Final approval of the costliest, most contested version of a proposed overseas export pipeline and Pacific Coast tanker port for Alberta oil has been suspended by Canada’s Federal Court of Appeal.

A two-member majority of a three-judge appellate panel ruled Thursday that the former Conservative cabinet in Ottawa fell short of fulfilling Canadian constitutional duty to consult and accommodate aboriginal groups affected by large projects.

The court majority said a second run must be taken at obeying native rights aspects of a legislated requirement for the federal cabinet to ratify the approval decision recommended by a joint review panel of the National Energy Board (NEB) and Canadian Environmental Assessment Agency (CEAA).

The appellate ruling sets back Enbridge Inc.’s C$8 billion (US$6.2 billion) Northern Gateway proposal for an entirely new oilsands export conduit from the Alberta capital of Edmonton to the northern Pacific coast port of Kitimat (see Daily GPI, Dec. 20, 2013).

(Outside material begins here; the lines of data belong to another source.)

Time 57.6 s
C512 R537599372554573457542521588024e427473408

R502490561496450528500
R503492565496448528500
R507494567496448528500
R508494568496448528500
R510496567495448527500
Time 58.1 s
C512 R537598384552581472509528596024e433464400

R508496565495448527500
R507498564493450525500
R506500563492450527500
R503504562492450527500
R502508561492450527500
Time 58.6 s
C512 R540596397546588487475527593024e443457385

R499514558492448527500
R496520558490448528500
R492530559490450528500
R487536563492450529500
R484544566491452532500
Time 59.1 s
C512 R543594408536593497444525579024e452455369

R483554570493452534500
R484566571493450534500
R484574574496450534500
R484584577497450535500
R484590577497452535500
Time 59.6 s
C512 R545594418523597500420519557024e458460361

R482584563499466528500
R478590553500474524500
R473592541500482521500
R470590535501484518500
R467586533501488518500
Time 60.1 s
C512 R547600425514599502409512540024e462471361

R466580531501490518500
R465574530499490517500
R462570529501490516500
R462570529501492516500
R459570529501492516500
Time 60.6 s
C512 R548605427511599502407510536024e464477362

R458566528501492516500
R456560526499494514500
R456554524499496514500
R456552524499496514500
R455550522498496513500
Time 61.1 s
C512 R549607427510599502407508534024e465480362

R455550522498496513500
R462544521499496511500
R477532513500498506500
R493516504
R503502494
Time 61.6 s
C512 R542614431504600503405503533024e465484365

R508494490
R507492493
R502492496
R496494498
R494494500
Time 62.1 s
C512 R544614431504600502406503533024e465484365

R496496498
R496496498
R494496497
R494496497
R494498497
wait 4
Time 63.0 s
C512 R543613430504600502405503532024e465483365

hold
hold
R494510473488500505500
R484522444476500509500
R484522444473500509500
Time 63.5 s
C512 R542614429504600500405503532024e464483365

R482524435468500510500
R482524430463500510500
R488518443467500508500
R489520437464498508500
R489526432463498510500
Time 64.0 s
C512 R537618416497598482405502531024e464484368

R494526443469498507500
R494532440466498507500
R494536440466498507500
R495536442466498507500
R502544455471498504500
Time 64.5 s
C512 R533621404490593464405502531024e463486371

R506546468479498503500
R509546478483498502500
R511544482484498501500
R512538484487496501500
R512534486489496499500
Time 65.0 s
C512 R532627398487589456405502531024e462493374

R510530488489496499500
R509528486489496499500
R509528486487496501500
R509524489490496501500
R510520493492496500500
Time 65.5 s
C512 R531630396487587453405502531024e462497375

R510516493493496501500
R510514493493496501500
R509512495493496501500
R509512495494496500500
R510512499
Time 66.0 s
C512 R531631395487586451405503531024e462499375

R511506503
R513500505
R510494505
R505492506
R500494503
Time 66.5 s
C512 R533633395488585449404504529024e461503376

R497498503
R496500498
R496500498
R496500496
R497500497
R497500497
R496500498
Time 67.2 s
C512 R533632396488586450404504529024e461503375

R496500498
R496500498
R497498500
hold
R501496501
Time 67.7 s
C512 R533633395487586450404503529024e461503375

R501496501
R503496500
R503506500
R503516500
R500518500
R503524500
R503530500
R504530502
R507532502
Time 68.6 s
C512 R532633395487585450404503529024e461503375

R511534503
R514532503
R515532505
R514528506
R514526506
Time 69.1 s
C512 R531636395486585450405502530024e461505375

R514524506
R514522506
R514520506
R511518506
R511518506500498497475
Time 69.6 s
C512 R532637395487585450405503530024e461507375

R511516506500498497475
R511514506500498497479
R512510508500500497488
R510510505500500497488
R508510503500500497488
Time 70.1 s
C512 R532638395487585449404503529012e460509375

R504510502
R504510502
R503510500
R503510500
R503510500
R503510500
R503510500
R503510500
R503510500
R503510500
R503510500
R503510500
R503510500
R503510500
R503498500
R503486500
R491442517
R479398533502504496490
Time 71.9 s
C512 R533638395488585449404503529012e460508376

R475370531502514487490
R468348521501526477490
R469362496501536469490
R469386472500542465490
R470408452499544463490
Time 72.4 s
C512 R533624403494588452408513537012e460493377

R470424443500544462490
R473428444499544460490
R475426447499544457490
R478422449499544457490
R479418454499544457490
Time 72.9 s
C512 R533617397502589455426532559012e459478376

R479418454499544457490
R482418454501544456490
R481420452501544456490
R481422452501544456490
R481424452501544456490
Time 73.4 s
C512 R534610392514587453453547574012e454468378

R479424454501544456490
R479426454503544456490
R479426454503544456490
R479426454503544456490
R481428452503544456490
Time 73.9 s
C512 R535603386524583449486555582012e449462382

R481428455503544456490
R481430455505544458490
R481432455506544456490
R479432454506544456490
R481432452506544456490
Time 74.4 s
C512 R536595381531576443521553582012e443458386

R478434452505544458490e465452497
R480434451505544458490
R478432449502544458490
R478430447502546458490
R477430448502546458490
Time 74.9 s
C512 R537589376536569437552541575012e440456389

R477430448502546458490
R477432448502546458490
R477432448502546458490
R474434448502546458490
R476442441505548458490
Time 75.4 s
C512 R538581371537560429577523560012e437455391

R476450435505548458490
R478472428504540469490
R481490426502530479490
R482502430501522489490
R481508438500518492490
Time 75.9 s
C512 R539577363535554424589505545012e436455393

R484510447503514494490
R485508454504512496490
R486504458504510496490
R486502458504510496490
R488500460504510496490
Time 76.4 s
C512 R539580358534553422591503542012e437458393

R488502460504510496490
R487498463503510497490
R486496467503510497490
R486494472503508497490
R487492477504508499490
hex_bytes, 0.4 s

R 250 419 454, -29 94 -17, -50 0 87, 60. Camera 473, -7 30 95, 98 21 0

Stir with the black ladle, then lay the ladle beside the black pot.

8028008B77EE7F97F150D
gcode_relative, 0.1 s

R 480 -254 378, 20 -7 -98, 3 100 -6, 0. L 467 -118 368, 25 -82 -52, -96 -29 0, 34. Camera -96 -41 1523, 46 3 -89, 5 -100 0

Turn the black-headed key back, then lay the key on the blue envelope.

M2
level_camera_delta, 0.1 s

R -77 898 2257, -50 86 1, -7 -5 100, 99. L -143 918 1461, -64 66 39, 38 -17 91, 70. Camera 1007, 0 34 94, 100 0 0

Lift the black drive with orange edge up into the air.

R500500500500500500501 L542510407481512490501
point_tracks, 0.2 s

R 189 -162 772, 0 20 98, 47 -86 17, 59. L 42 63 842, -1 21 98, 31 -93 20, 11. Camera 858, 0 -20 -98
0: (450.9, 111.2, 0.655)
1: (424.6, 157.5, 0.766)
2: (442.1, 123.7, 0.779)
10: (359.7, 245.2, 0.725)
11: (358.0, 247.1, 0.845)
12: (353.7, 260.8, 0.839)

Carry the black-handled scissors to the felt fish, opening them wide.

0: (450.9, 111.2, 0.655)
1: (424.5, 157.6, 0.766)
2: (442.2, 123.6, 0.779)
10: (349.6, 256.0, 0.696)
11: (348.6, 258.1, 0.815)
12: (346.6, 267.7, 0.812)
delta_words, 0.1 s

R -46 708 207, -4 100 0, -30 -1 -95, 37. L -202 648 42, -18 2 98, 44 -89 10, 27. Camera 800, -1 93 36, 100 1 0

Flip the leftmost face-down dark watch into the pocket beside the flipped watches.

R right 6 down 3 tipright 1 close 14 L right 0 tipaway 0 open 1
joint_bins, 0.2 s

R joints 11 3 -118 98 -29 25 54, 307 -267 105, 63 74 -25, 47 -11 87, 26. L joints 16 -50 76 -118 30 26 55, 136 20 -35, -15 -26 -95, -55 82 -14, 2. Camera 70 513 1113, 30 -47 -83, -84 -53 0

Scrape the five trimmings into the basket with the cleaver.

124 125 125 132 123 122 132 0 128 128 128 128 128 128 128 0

The court decision does not affect Kinder Morgan Canada’s less contentious US$5.5 billion alternative of tripling capacity, to about 900,000 barrels per day, on the half-century-old Trans Mountain Pipeline from Edmonton to an established tanker dock at Vancouver (see Daily GPI, May 20, 2016). Both rival projects would add about 600,000 b/d to oilsands exports from Alberta thermal extraction sites, which are Canada’s top consumers of natural gas.

In the Northern Gateway case, the appellate judges upheld the NEB-CEAA’s years-long regulatory review and its book-length approval recommendation that included more than 200 safety, engineering, environmental and community acceptance conditions.

But the court ruled that cabinet representatives for a special constitutional “independent duty to consult” aboriginal groups let down the process by holding only a token round of hasty meetings that dealt superficially with native concerns in a generic fashion. Aboriginal groups do not have veto powers on projects but do have rights to expect focused attention to their various regional and territorial concerns, the judges said.

By the standards of Enbridge’s epic two decades of work on Northern Gateway, fulfilling the government’s separate aboriginal consultation obligations is “a matter that, if well-organized and well-executed, need not take long,” the court said. The job could be done in about four months, the judges said.

But the ruling puts Prime Minister Justin Trudeau in a political hot seat. During his Liberal party’s successful campaign to oust Stephen Harper’s Conservatives from power last fall, he went on record as siding with native and environmental protesters to put a stop to Northern Gateway.

Aboriginal factions that have stayed out of project participation agreements offered by Enbridge, and environmentalist resistance groups called on Trudeau to keep his word by leaving Northern Gateway in limbo. Enbridge vowed to continue advancing the project.

Trudeau did not take sides on Kinder Morgan Canada’s alternative export conduit, which was in its regulatory hearings stage during the federal election. A special tribunal, appointed by Trudeau’s cabinet, is currently holding elaborate independent consultations with native and public groups on ratifying a 157-condition Trans Mountain Pipeline expansion approval recommended this spring by a NEB-CEAA panel.